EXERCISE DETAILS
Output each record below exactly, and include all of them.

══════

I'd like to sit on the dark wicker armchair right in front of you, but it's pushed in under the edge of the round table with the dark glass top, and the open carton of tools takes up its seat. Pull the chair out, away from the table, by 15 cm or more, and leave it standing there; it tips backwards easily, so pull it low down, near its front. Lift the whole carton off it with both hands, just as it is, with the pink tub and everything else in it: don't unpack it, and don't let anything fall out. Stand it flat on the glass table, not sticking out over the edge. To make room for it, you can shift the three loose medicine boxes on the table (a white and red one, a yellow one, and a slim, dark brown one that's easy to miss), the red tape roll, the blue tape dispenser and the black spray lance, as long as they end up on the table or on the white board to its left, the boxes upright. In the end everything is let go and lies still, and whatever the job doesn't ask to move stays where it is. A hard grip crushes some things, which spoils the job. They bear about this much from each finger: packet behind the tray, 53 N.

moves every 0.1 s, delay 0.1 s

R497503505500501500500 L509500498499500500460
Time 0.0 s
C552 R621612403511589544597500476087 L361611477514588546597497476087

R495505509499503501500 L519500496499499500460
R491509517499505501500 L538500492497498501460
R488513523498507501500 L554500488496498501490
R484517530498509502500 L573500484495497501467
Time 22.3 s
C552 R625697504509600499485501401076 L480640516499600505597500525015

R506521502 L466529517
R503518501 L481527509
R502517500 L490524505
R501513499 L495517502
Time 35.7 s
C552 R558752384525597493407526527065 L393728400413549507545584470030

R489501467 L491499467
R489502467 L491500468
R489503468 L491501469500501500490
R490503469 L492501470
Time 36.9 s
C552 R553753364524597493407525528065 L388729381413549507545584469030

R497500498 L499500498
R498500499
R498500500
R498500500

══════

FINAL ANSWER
I'd like to sit on the dark wicker armchair right in front of you, but it's pushed in under the edge of the round table with the dark glass top, and the open carton of tools takes up its seat. Pull the chair out, away from the table, by 15 cm or more, and leave it standing there; it tips backwards easily, so pull it low down, near its front. Lift the whole carton off it with both hands, just as it is, with the pink tub and everything else in it: don't unpack it, and don't let anything fall out. Stand it flat on the glass table, not sticking out over the edge. To make room for it, you can shift the three loose medicine boxes on the table (a white and red one, a yellow one, and a slim, dark brown one that's easy to miss), the red tape roll, the blue tape dispenser and the black spray lance, as long as they end up on the table or on the white board to its left, the boxes upright. In the end everything is let go and lies still, and whatever the job doesn't ask to move stays where it is. A hard grip crushes some things, which spoils the job. They bear about this much from each finger: packet behind the tray, 53 N.

moves every 0.1 s, delay 0.1 s

R497503505500501500500 L509500498499500500460
Time 0.0 s
C552 R621612403511589544597500476087 L361611477514588546597497476087

R495505509499503501500 L519500496499499500460
R491509517499505501500 L538500492497498501460
R488513523498507501500 L554500488496498501490
R484517530498509502500 L573500484495497501467
Time 22.3 s
C552 R625697504509600499485501401076 L480640516499600505597500525015

R506521502 L466529517
R503518501 L481527509
R502517500 L490524505
R501513499 L495517502
Time 35.7 s
C552 R558752384525597493407526527065 L393728400413549507545584470030

R489501467 L491499467
R489502467 L491500468
R489503468 L491501469500501500490
R490503469 L492501470
Time 36.9 s
C552 R553753364524597493407525528065 L388729381413549507545584469030

R497500498 L499500498
R498500499
R498500500
R498500500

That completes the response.